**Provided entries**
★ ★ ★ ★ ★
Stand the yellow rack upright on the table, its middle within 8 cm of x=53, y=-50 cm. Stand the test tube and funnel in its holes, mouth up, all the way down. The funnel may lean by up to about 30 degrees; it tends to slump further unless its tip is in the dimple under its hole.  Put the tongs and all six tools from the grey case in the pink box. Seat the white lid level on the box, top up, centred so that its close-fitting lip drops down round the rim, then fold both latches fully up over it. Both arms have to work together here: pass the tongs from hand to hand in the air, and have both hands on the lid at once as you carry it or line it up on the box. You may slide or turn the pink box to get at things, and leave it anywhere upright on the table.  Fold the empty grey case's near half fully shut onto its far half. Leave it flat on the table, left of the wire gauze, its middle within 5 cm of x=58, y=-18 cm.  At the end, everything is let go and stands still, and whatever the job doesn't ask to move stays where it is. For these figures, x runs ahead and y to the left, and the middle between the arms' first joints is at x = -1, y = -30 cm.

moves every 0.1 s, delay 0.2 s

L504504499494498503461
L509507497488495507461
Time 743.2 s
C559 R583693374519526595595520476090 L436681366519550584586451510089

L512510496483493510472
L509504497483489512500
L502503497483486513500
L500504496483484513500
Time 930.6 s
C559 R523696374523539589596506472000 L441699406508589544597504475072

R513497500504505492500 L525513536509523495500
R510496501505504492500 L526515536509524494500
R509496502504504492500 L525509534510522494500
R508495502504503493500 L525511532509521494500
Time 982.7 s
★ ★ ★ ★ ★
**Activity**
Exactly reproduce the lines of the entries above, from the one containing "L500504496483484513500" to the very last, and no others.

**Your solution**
L500504496483484513500
Time 930.6 s
C559 R523696374523539589596506472000 L441699406508589544597504475072

R513497500504505492500 L525513536509523495500
R510496501505504492500 L526515536509524494500
R509496502504504492500 L525509534510522494500
R508495502504503493500 L525511532509521494500
Time 982.7 s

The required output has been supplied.